The level of exceptional and non-trading items in the current year was again significantly reduced to €9.6m, resulting in a statutory operating profit of €124.0m compared to €36.1m last year. This was adjusted for the prior year restatement for the change in cloud computing charges, as referred to below.

Following on from an IFRS clarification on the accounting treatment of costs associated with the configuration and customisation incurred in cloud computing or Software as a Service (SaaS) arrangements, the Group has reviewed its accounting policy. The revised policy, applied retrospectively, aligns with the clarification, whereby configuration and customisation costs are recognised as an expense as incurred, except in the limited instances where these costs result in a separately identifiable intangible asset.
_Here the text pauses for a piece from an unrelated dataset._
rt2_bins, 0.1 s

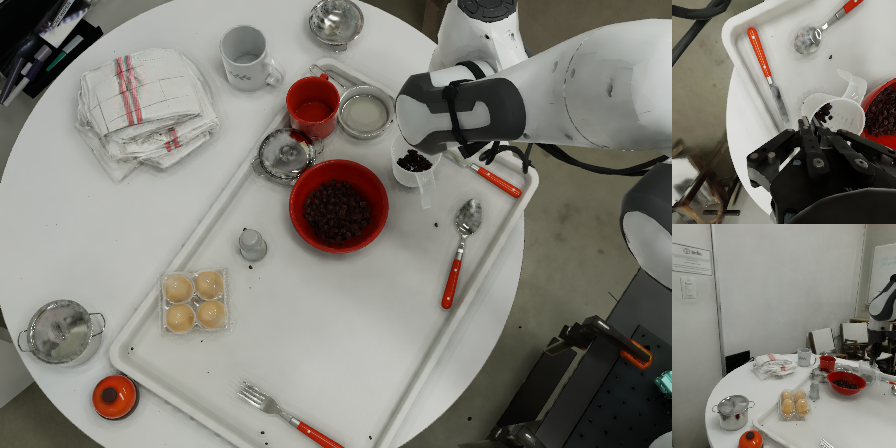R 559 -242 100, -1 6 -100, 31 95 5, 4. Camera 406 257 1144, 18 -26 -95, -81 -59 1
We have determined that €3.9m of costs incurred and capitalised during the current financial year and €7.3m of intangible assets held at 31 March 2021 no longer meet the criteria for recognition under IAS 38 Intangible Assets. The impact relating to the year ended March 2020 and prior was not material, and has therefore been included in the 31 March 2021 comparative adjustment. Accordingly, €3.9m (FY21: €7.3m) has been expensed and disclosed as a non-trading and exceptional administrative expenses item because it arises from the one-off introduction of interpretations to accounting policy guidance and is material in size. The prior year balance sheet has been adjusted with a reduction of €7.3m of intangibles with an increase in deferred tax assets of €1.8m and a reduction in retained earnings of €5.5m.